Figure 3.10: The top plot from the condition page of the internal web-page generated from the results of the do_condition and do_MSE R functions from aMSE. The values beside the SAU names are the simple sum-of-squared differences between the observed and predicted values.

An example of the individual SAU plots is given for SAU 10. Below the comparison of CPUE plot there are 8 plots, one for each sau, illustrating the trajectory of the mature biomass depletion level, the catch through time, the cpue (with the observed values in green), the implied annual harvest rate, the mature biomass (in tonnes), and the implied recruitment level (prior to 1982 and post 2014 are deterministically taken from the stock recruitment curve).

Figure 3.11: The SAU plot illustrating the dynamics of the combined populations within SAU 10. This, and plots for all other SAU are to be found in the ‘condition’ tab.

Below the plots for each sau is a summary plot of each recruitment trace used to simplify looking for correlated recruitment events predicted by the model. It is important to remember that the recruitment deviates produced by sizemod and reproduced in aMSE are estimates and not observed data. Nevertheless, it is possible to see repeating patterns of positive and negative recruitment levels between sau. For example, sau10 to sau13 all show a decline prior to 2010 followed by a rise, although the exact timing appears to differ by a year or so between some sau. sau6 and sau13 only have recruitment deviates from 1990 to 2014 because they were only formed in 2000 when zonation was introduced, which limits the data available for conditioning.

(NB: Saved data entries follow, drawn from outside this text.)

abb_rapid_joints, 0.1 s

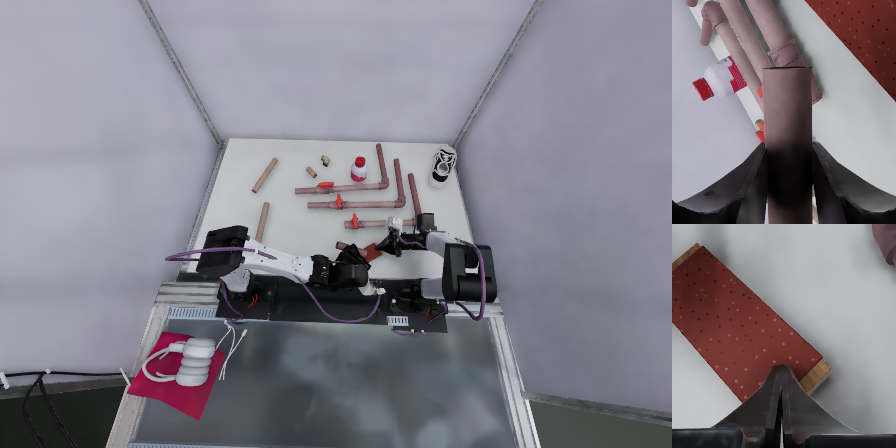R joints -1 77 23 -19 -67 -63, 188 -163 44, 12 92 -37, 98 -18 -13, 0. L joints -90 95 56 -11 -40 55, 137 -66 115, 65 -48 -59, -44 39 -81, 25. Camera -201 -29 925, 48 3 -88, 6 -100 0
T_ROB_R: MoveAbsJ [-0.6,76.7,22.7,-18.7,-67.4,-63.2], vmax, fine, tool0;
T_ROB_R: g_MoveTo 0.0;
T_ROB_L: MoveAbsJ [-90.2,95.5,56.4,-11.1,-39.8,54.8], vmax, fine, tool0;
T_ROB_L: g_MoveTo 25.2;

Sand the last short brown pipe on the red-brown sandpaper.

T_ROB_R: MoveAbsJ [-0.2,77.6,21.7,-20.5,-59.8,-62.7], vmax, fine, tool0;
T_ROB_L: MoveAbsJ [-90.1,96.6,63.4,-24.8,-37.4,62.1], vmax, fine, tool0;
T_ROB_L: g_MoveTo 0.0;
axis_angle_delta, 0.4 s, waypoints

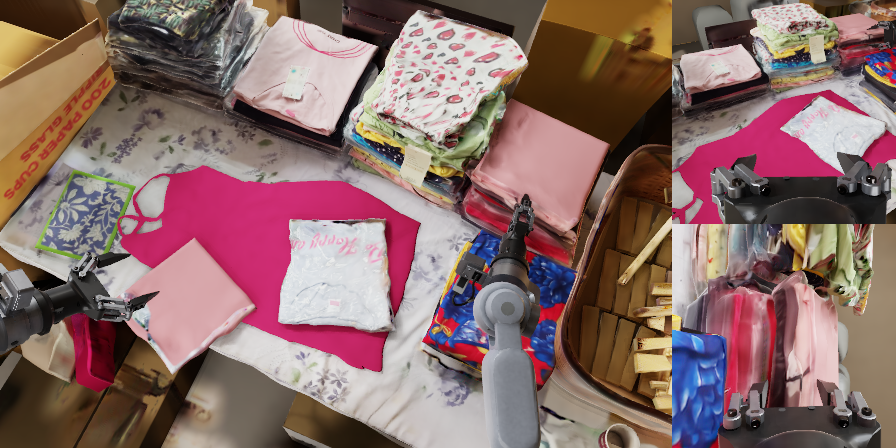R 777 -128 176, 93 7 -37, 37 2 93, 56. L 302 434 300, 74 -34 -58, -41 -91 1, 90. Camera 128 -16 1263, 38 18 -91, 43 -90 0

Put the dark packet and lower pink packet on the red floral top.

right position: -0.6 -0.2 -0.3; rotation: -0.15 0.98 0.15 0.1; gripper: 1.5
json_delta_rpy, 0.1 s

The final plot is a histogram of the depletion in the final year of conditioning. This illustrates the effectiveness of including recruitment variation when preparing for the projections (which was set in do_MSE() using the varyrs=7 argument). This figure is then complemented by a table of the quantiles of that final year’s depletion level.

3.5.12 predictedcatchN

Illustrates the fit to the observed numbers-at-size in the catch obtained during the conditioning. The quality of fit is very much affected by the number of observations involved. These plots are for data at the sau scale, so they integrate across however many populations are deemed to make up the sau’s dynamics. Given this is the case, the fit in some cases is remarkably good, for example, in sau11 to sau13, the last plots on the page, the fits to the later samples where sample sizes are large are excellent. sau6 has the least data and generates the worst fit to size-composition data.

Figure 3.12: Size-composition of the catch in sau12 with the model fitted size-distribution. black = observed, red = predicted.

3.5.13 OrigComp Page

Contains plots of the original size-composition of catch data. This is primarily for reference but also provides an image that allows for an appreciation of changes through time and of any gaps in the time-series. Understanding one’s data is vital when attempting to understand how the dynamics in a stock may be changing.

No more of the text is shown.